DOI 10.1615/hedhme.a.000522

5.4 PROPERTIES OF SOLIDS
5.4.5 Elastic properties

A. Introduction

Solids deform when subjected to stresses. The strain is defined as the degree of distortion per unit length, e.g., the change in length per unit length of a wire when subjected to a tensile stress. The stress is defined as the applied force per unit area. A material is said to show perfectly elastic behavior when the stress-strain relationship is perfectly reversible. Furthermore if the strain is proportional to the applied stress then the behavior is known as linear elastic. Most engineering materials show approximately linear clastic behavior up to the onset of plastic deformation. Such behavior was originally described by Hooke and is therefore sometimes known as Hookean.

An important part of mechanical engineering design involves the computation of the distribution of strains in a structure when subject to the stresses imposed in service. Stresses may be imposed by fluid pressure or by fluid motion and also by nonuniform thermal expansion during changes in temperature. Elastic properties are traditionally regarded as being non-structure sensitive but there is one important aspect in which this is not true.

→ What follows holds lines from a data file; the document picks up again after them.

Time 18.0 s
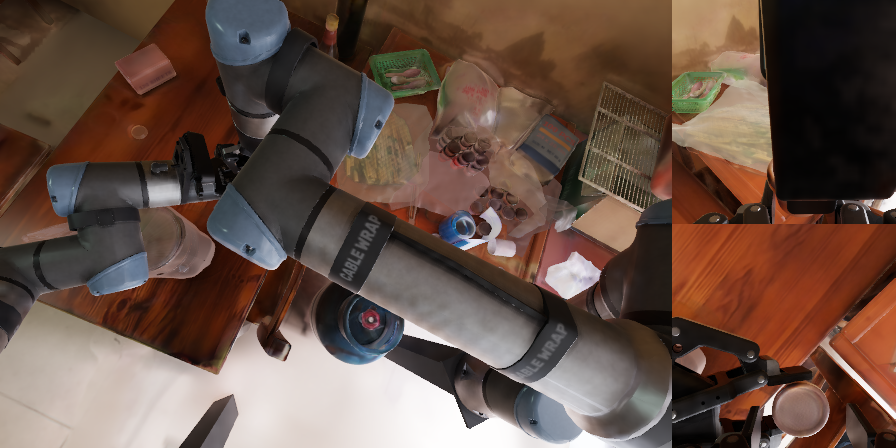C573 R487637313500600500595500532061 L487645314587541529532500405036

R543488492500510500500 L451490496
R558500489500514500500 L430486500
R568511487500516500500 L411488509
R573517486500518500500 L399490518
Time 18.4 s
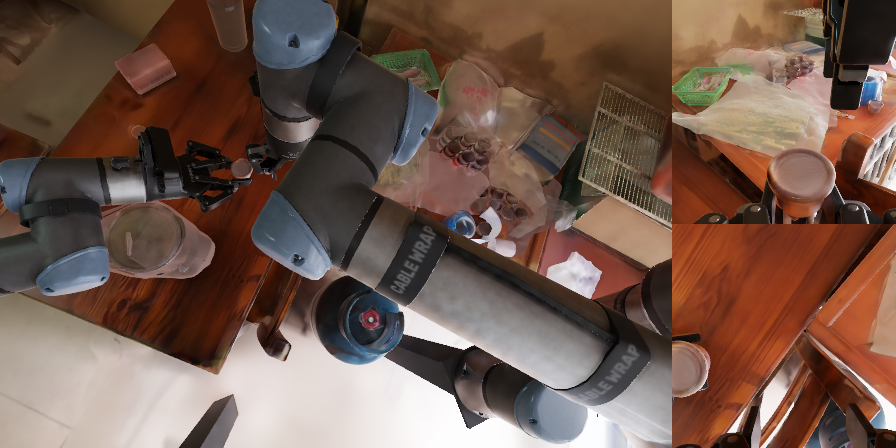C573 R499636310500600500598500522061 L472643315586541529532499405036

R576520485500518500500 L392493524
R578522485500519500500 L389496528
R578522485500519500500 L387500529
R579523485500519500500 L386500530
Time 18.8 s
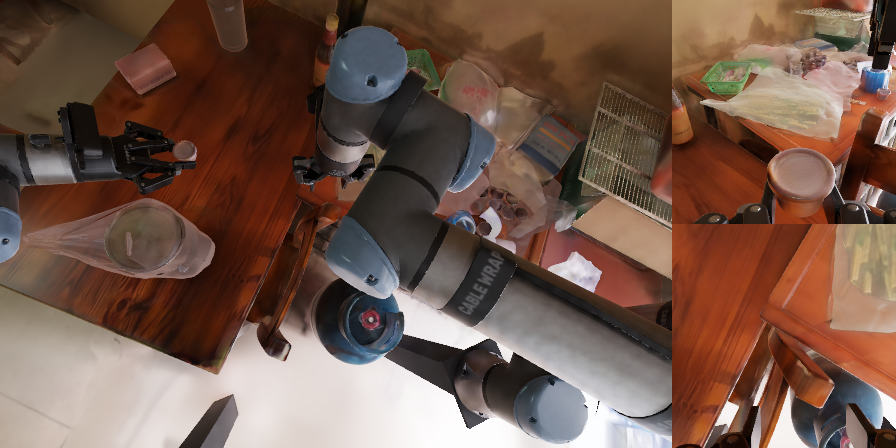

The individual grains or crystals of metals are elastically anisotropic. Thus the elastic constants are a function of the orientation of the grain with respect to the orientation of the imposed stresses. The process of manufacture of components tends to introduce a certain degree of preferred orientation of the individual grains composing the structure and thus to introduce elastic anisotropy. It is probable that the existence of various degrees of preferred orientation in test specimens has led to the rather wide scatter in data for the clastic properties of metals and alloys. Because this scatter can introduce errors of as much as 20% in some cases in computing strains, the subject is dealt with in depth in this section. Table 531.3 should be regarded only as an example of the type of information in the literature. There is no reason to suppose, for example, that steels with 5-9% chromium should differ significantly in Young’s modulus from those containing slightly smaller or larger amounts of chromium as shown in that table.

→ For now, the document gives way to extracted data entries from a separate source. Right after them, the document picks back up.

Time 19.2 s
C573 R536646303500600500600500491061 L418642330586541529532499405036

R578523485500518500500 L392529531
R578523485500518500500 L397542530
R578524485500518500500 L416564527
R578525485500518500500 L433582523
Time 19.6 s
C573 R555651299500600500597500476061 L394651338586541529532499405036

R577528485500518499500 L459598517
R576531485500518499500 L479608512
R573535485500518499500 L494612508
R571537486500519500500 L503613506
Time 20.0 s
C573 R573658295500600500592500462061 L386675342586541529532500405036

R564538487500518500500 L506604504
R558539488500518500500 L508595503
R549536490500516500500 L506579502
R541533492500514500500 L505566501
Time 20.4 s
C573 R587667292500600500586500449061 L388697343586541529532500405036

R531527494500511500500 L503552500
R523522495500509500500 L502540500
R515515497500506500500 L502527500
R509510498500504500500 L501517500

Design codes require that stresses are less than the yield stress in a range in which structural materials are assumed to show linear elastic behavior. The behavior of real materials, however, is only approximately elastic so that on loading and unloading below the yield stress a narrow hysteresis loop is generated. For this reason materials have a nonzero damping capacity. The extent of the departure from elastic behavior becomes greater as the stress increases. Increases in the duration of loading and rise in temperature usually cause increased departure from elastic behavior. For many design purposes, perfect linear elastic behavior is assumed. The finer points of stress-strain behavior are included in this section since they could become very important. For example, the damping capacity of a heat exchanger tube might increase by an order of magnitude when the tube is pressurized. Similarly the elastic constants and damping capacity show significant changes when the temperature is increased in service, causing discrepancies between the behavior during testing cold and unpressurized and in service.

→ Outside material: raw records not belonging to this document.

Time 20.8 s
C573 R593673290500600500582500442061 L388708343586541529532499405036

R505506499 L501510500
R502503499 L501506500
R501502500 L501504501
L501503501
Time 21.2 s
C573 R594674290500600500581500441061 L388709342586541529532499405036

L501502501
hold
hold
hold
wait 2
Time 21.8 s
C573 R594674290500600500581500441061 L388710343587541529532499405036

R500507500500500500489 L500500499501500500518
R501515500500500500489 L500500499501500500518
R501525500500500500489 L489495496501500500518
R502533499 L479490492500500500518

The present section therefore not only describes and defines the various ideal linear elastic moduli that are used in elementary engineering design but also indicates the major sources of error that can arise when the elastic behavior of real materials is not understood. The application of elastic properties in design and analytical procedures is discussed in Part 4 and includes calculation of stress-strain distributions in complex structures, linear elastic fracture mechanics, and vibration studies.